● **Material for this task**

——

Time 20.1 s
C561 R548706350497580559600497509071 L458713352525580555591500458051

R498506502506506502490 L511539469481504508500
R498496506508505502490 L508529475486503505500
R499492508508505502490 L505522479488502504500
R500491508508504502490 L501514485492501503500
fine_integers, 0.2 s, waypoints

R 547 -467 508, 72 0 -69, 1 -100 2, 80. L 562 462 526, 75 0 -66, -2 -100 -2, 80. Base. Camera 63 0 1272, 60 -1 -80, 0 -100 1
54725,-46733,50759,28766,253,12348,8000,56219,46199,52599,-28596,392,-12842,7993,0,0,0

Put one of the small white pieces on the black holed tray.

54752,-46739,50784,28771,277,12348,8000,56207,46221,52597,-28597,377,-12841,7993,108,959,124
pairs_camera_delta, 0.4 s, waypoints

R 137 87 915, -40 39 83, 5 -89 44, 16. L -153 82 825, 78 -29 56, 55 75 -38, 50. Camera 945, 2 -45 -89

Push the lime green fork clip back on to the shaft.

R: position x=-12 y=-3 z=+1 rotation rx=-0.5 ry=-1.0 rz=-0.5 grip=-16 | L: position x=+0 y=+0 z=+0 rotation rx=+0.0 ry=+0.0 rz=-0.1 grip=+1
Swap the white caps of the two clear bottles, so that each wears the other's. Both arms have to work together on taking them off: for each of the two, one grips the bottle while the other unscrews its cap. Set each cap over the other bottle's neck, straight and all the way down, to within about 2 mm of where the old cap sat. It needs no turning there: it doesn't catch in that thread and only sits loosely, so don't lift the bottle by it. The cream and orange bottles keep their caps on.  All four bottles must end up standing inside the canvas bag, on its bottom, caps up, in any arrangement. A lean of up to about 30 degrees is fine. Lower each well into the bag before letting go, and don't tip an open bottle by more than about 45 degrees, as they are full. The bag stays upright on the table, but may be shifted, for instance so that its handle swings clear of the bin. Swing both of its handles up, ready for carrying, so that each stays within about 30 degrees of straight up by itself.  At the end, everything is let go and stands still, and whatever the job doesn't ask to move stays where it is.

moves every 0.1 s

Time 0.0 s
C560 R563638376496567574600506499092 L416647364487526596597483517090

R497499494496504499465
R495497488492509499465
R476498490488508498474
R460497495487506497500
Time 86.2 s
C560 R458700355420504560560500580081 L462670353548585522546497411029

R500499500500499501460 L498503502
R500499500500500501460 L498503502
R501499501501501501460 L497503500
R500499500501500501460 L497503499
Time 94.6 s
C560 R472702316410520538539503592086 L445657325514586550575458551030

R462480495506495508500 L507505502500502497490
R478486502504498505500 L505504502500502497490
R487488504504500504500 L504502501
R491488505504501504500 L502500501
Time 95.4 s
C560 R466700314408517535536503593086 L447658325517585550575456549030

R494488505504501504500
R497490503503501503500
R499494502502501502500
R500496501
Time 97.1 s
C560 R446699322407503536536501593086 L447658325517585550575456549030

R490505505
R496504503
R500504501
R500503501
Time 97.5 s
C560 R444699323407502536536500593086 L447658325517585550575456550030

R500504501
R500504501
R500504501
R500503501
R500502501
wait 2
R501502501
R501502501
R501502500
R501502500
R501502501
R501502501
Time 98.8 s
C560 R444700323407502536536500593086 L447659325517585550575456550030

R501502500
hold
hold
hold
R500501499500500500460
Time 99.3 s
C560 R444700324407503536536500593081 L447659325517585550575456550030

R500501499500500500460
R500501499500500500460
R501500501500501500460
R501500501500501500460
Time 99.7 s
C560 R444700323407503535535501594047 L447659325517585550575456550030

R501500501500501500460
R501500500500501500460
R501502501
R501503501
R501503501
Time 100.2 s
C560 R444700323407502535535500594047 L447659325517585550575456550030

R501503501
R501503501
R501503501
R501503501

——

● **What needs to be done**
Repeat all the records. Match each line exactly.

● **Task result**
Time 20.1 s
C561 R548706350497580559600497509071 L458713352525580555591500458051

R498506502506506502490 L511539469481504508500
R498496506508505502490 L508529475486503505500
R499492508508505502490 L505522479488502504500
R500491508508504502490 L501514485492501503500
fine_integers, 0.2 s, waypoints

R 547 -467 508, 72 0 -69, 1 -100 2, 80. L 562 462 526, 75 0 -66, -2 -100 -2, 80. Base. Camera 63 0 1272, 60 -1 -80, 0 -100 1
54725,-46733,50759,28766,253,12348,8000,56219,46199,52599,-28596,392,-12842,7993,0,0,0

Put one of the small white pieces on the black holed tray.

54752,-46739,50784,28771,277,12348,8000,56207,46221,52597,-28597,377,-12841,7993,108,959,124
pairs_camera_delta, 0.4 s, waypoints

R 137 87 915, -40 39 83, 5 -89 44, 16. L -153 82 825, 78 -29 56, 55 75 -38, 50. Camera 945, 2 -45 -89

Push the lime green fork clip back on to the shaft.

R: position x=-12 y=-3 z=+1 rotation rx=-0.5 ry=-1.0 rz=-0.5 grip=-16 | L: position x=+0 y=+0 z=+0 rotation rx=+0.0 ry=+0.0 rz=-0.1 grip=+1
Swap the white caps of the two clear bottles, so that each wears the other's. Both arms have to work together on taking them off: for each of the two, one grips the bottle while the other unscrews its cap. Set each cap over the other bottle's neck, straight and all the way down, to within about 2 mm of where the old cap sat. It needs no turning there: it doesn't catch in that thread and only sits loosely, so don't lift the bottle by it. The cream and orange bottles keep their caps on.  All four bottles must end up standing inside the canvas bag, on its bottom, caps up, in any arrangement. A lean of up to about 30 degrees is fine. Lower each well into the bag before letting go, and don't tip an open bottle by more than about 45 degrees, as they are full. The bag stays upright on the table, but may be shifted, for instance so that its handle swings clear of the bin. Swing both of its handles up, ready for carrying, so that each stays within about 30 degrees of straight up by itself.  At the end, everything is let go and stands still, and whatever the job doesn't ask to move stays where it is.

moves every 0.1 s

Time 0.0 s
C560 R563638376496567574600506499092 L416647364487526596597483517090

R497499494496504499465
R495497488492509499465
R476498490488508498474
R460497495487506497500
Time 86.2 s
C560 R458700355420504560560500580081 L462670353548585522546497411029

R500499500500499501460 L498503502
R500499500500500501460 L498503502
R501499501501501501460 L497503500
R500499500501500501460 L497503499
Time 94.6 s
C560 R472702316410520538539503592086 L445657325514586550575458551030

R462480495506495508500 L507505502500502497490
R478486502504498505500 L505504502500502497490
R487488504504500504500 L504502501
R491488505504501504500 L502500501
Time 95.4 s
C560 R466700314408517535536503593086 L447658325517585550575456549030

R494488505504501504500
R497490503503501503500
R499494502502501502500
R500496501
Time 97.1 s
C560 R446699322407503536536501593086 L447658325517585550575456549030

R490505505
R496504503
R500504501
R500503501
Time 97.5 s
C560 R444699323407502536536500593086 L447658325517585550575456550030

R500504501
R500504501
R500504501
R500503501
R500502501
wait 2
R501502501
R501502501
R501502500
R501502500
R501502501
R501502501
Time 98.8 s
C560 R444700323407502536536500593086 L447659325517585550575456550030

R501502500
hold
hold
hold
R500501499500500500460
Time 99.3 s
C560 R444700324407503536536500593081 L447659325517585550575456550030

R500501499500500500460
R500501499500500500460
R501500501500501500460
R501500501500501500460
Time 99.7 s
C560 R444700323407503535535501594047 L447659325517585550575456550030

R501500501500501500460
R501500500500501500460
R501502501
R501503501
R501503501
Time 100.2 s
C560 R444700323407502535535500594047 L447659325517585550575456550030

R501503501
R501503501
R501503501
R501503501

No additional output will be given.